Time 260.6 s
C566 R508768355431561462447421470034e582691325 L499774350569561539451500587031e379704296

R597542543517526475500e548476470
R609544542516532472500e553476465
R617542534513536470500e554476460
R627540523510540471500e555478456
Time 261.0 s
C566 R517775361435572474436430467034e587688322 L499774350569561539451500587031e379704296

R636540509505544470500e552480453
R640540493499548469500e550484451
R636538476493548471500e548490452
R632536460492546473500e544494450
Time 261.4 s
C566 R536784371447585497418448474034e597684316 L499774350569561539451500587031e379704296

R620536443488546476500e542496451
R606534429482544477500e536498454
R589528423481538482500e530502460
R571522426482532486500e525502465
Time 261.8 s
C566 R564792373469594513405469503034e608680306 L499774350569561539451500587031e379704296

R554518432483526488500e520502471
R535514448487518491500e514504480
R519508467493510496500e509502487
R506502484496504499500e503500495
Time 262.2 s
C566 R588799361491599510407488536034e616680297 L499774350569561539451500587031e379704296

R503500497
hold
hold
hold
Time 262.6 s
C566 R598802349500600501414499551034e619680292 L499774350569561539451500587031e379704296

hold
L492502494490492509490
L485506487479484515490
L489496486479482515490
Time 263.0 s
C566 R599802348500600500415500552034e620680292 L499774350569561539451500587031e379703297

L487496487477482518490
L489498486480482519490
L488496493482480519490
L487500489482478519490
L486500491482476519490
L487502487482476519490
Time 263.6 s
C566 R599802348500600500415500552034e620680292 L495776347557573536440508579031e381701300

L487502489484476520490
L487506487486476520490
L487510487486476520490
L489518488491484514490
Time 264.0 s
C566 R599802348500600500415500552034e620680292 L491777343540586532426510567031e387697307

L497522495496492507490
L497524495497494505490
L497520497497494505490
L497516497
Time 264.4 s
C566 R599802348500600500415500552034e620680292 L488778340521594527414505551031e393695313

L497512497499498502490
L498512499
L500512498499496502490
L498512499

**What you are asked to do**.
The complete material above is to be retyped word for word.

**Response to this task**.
Time 260.6 s
C566 R508768355431561462447421470034e582691325 L499774350569561539451500587031e379704296

R597542543517526475500e548476470
R609544542516532472500e553476465
R617542534513536470500e554476460
R627540523510540471500e555478456
Time 261.0 s
C566 R517775361435572474436430467034e587688322 L499774350569561539451500587031e379704296

R636540509505544470500e552480453
R640540493499548469500e550484451
R636538476493548471500e548490452
R632536460492546473500e544494450
Time 261.4 s
C566 R536784371447585497418448474034e597684316 L499774350569561539451500587031e379704296

R620536443488546476500e542496451
R606534429482544477500e536498454
R589528423481538482500e530502460
R571522426482532486500e525502465
Time 261.8 s
C566 R564792373469594513405469503034e608680306 L499774350569561539451500587031e379704296

R554518432483526488500e520502471
R535514448487518491500e514504480
R519508467493510496500e509502487
R506502484496504499500e503500495
Time 262.2 s
C566 R588799361491599510407488536034e616680297 L499774350569561539451500587031e379704296

R503500497
hold
hold
hold
Time 262.6 s
C566 R598802349500600501414499551034e619680292 L499774350569561539451500587031e379704296

hold
L492502494490492509490
L485506487479484515490
L489496486479482515490
Time 263.0 s
C566 R599802348500600500415500552034e620680292 L499774350569561539451500587031e379703297

L487496487477482518490
L489498486480482519490
L488496493482480519490
L487500489482478519490
L486500491482476519490
L487502487482476519490
Time 263.6 s
C566 R599802348500600500415500552034e620680292 L495776347557573536440508579031e381701300

L487502489484476520490
L487506487486476520490
L487510487486476520490
L489518488491484514490
Time 264.0 s
C566 R599802348500600500415500552034e620680292 L491777343540586532426510567031e387697307

L497522495496492507490
L497524495497494505490
L497520497497494505490
L497516497
Time 264.4 s
C566 R599802348500600500415500552034e620680292 L488778340521594527414505551031e393695313

L497512497499498502490
L498512499
L500512498499496502490
L498512499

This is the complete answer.